アーカイブ・インストール -- Jaguar のインストーラの“インストール先の選択”ステップでは、デフォルトのボタンは“続ける”になっている。このボタンを押せば、既存の Mac OS X の上に、上書きのアップグレードの形でインストールが実行されることになる。けれども、インターネットで聞こえてくる数々の報告や、我々自身がアプリケーションが不意にクラッシュするのを経験したことから言っても、やはりきっちりとクリーンインストールの道の方を選ぶのが賢明なようだ。Mac OS 9 の時代とは違って、Apple はクリーンインストールの使い勝手を数段向上させてくれた。“オプション”ボタンをクリックすると、新しいシートが現われて、3つのオプションが提示される: Mac OS X をアップグレード (これがデフォルト)、アーカイブ・インストール、それに消去してからインストール、の3つだ。ここでアーカイブ・インストールを選択しよう。それから、その下の“ユーザーおよびネットワーク設定を保持”チェックボックスをクリックしてから、“OK”をクリックしてインストールを続ける。インストールが終わると、ハードディスクのトップレベルに“Previous Systems”という名前のフォルダが出来ている。そのフォルダの中に“Previous System 1”というフォルダが入っていて、その内容は、既存のシステムの内容でインストーラが新しいインストール内容に繰り入れなかったものが集められている。このフォルダ内容を調べて、自分がとっておきたいものがないかどうかチェックしておこう。インストーラはなかなかに的確な動作をしてくれるが、そうは言ってもどれを保持すべきかのインストーラの判断は完璧とは言い難いようだ。TidBITS Talk で Dan Frakes が、彼自身が Macworld に書いた記事で保持すべきファイルを探すにはどの場所を見ればよいかを紹介してあると報告してくれた。これは是非読むべき記事だと思う。もしもあなたが Unix に慣れているなら、まずは Terminal でこの Previous System 1 フォルダの内容を調べるのが良い。なぜなら、あなたがこれまでいろいろなものをしまっておくのに使ってきた場所、例えば /usr/local のようなディレクトリは、この Previous System 1 フォルダの中にあるのだが、Finder からは不可視になっているからだ。必要なファイルをすべて回収したら、もうこの Previous System 1 フォルダはゴミ箱行きにしてもよい。ただし、その上層の“Previous Systems”フォルダの方は、アクセス権をいじらなければ捨てることができないようになっている。
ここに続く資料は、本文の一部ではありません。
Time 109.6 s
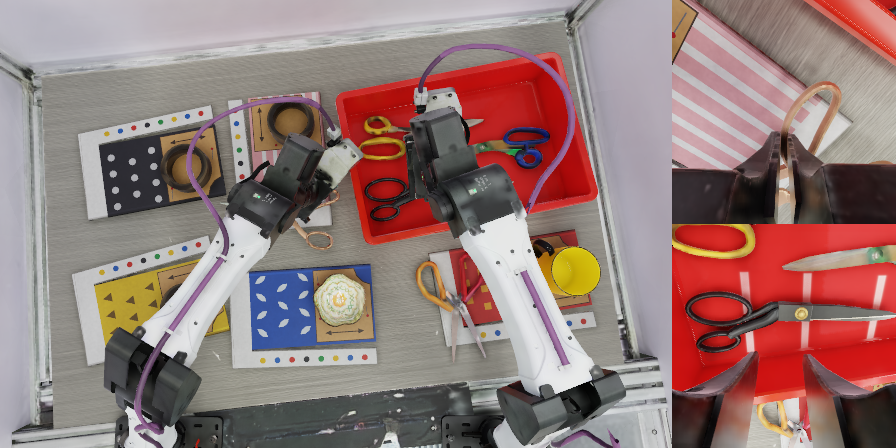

<http://db.tidbits.com/getbits.acgi?tlkmsg=14997>
<http://www.macworld.com/2002/10/features/install.html>

カスタムインストールでディクスペースを節約 -- Apple は Mac OS X や一連のアプリケーションをいろいろな言語にローカライズする作業をなかなかうまくこなしているようだ。英語圏以外のいくつかの国々の人々も、そのおかげで自分の国の言語で Mac を使うことができるのだ。でも、自分が読めもしないような言語のローカライズ関係のファイルをインストールしても何の役にも立たないではないか? その上、Apple はあなたが使いそうもないような多数のプリンタドライバもインストールしてくれる。こうした余計なファイルをインストールしないようにすれば、大幅にディスクスペースを節約することができるだろう。けれども、そのためにはよく注意を払っておかなければならない。“簡易インストール”を選んでしまえば全部をインストールすることになり、そうすると知らないうちに余分のものもインストールが始まってしまうのだ。Jaguar インストーラの“Installation Type”設定画面でまず“カスタマイズ”ボタンを押し、不用な項目のチェックボックスを外しておくのが良い。ここで1つ注意しておきたい: 私の場合、最初のインストールでは“カスタマイズ”を使わなかった(いろいろとテストをしてみたかったので、私は最初のインストールの後、バックアップを使って前のシステムを復元し、もう一度 Jaguar をインストールし直した。皆さんにも、Jaguar のインストールの前にバックアップをとっておくのをお勧めしたい。)のだが、そのインストール後に余分のファイルを削除できる安全な方法が結局わからなかった。複雑な Unix コマンドですべての .lproj ファイルを削除する方法、というのは聞いてあったのだが、どうやらその方法では必要以上にファイルを削除し過ぎてしまい、とても安全とは言えないようだった。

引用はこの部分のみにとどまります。